Beef Wellington with Mushroom Duxelle and Compote
|For beef wellington|
|Beef tenderloin||1 Pound, cut into approx. 2 ounce portions, seared|
|Mushroom pate/Duck pate||1 Cup (16 tbs)|
|Egg||1 , for wash|
|For mushroom duxelle|
|Domestic white mushrooms||1 Pound|
|Garlic||1 Tablespoon, minced|
|Shallots||1 Tablespoon, minced|
|Herbs||1 Tablespoon (Parsley, thyme and rosemary)|
|White wine||1 Cup (16 tbs)|
|Apple and cranberry compote|
|Cranberries||1⁄2 Cup (8 tbs), dried|
|Brandy||1⁄2 Cup (8 tbs)|
|Brie cheese||250 Gram|
|Flour||1 Cup (16 tbs)|
|Egg||1 Medium, beaten|
|Pecans||1 Cup (16 tbs), toasted|
1. Preheat oven to 350F.
To make Mushroom Duxelle:
2. In a sauté pan on a medium to high heat, add a oil to your pan with garlic and shallots.
3. Caramelize and add mushrooms and white wine.
4. Cook the mixture until all liquid is gone approximately 10 minutes.
5. Pour into food processor and pulse until finely chopped, adjust with salt and pepper as needed.
To make Beef Wellington:
6. Cut filet into smaller cubes and brown them in a pan with 2 tablespoons of oil.
7. In the centre of puff pastry place 1 piece of browned filet and top with small amount of duxelle and pate.
8. Brush edges of puff pastry with egg wash and fold corners to the centre to warp filet.
9. Brush with egg wash and place in oven to cook about 15 minutes or until golden brown and pastry is cooked through.
10. Serve with garnish if desired to accompany a glass of wine.
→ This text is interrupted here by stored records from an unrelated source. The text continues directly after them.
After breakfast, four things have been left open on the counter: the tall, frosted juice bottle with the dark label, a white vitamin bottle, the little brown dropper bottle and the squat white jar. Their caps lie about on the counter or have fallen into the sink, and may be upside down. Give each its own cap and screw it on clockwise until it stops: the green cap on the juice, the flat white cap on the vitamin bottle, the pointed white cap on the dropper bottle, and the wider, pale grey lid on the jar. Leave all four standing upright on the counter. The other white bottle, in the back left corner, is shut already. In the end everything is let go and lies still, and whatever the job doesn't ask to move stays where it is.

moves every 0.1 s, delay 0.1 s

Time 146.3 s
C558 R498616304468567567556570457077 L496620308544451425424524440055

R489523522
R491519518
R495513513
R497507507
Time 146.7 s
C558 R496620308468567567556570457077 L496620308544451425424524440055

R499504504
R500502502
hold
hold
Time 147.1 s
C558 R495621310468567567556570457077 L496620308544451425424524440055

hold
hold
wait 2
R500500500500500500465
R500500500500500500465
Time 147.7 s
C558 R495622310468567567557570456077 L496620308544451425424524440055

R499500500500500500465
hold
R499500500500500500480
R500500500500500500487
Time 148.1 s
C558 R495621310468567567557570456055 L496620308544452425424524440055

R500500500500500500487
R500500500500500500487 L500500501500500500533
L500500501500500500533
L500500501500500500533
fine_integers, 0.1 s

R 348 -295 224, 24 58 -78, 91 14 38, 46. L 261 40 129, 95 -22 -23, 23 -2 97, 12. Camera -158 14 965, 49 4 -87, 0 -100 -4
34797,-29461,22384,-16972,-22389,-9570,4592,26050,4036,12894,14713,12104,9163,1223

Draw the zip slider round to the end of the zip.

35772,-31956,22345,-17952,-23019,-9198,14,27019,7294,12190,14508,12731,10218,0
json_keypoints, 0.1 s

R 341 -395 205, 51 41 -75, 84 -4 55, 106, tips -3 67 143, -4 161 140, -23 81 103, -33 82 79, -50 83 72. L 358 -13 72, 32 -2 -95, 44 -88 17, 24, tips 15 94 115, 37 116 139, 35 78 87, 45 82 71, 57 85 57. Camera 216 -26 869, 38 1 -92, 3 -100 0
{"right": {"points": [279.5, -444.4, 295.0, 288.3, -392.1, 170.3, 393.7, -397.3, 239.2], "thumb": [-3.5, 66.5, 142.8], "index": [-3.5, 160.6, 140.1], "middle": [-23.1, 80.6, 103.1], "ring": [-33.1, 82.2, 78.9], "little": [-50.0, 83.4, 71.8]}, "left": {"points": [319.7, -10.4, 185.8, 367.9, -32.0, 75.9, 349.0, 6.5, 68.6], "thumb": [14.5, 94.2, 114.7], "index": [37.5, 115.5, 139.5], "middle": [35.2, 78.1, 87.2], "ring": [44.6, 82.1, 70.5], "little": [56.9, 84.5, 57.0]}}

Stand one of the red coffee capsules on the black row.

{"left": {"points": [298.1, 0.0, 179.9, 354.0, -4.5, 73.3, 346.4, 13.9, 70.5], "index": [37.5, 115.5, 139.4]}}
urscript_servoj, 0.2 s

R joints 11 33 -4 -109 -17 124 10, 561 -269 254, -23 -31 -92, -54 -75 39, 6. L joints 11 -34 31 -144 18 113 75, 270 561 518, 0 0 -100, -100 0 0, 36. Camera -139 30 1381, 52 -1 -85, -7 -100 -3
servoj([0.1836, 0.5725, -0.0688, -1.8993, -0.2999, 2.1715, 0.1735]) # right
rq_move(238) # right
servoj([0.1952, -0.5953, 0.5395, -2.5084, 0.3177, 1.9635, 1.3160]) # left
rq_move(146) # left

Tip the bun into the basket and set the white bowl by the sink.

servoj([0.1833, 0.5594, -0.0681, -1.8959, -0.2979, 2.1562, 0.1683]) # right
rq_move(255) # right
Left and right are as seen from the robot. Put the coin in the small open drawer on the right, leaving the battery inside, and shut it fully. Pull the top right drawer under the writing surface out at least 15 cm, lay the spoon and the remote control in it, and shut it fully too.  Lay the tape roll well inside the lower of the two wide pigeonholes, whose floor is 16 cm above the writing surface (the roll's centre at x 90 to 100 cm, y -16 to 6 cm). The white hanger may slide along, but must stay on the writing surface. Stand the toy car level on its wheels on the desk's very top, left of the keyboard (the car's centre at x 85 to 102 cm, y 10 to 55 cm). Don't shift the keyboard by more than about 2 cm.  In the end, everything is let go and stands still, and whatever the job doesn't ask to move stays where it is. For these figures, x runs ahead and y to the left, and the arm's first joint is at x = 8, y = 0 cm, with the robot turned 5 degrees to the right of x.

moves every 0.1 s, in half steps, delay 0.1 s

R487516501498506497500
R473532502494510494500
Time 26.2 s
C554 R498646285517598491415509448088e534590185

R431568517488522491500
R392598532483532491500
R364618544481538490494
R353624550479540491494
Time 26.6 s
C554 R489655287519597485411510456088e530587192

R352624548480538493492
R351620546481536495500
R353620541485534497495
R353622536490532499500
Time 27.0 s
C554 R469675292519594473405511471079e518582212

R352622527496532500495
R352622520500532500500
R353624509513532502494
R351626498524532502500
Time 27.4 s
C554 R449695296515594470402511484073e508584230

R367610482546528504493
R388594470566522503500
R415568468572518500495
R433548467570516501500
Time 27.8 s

APPLE AND CRANBERRY COMPOTE
1. Dice apples and add into a sauce pan along with dry cranberries, sugar, brandy and water and reduce to a syrupy consistency
2. Coat brie cheese with flour, egg wash and toasted pecans.
3. Place on a baking tray and bake for about 5 minutes.
4. Place on a serving plate, spread the cooked apple and cranberries and serve.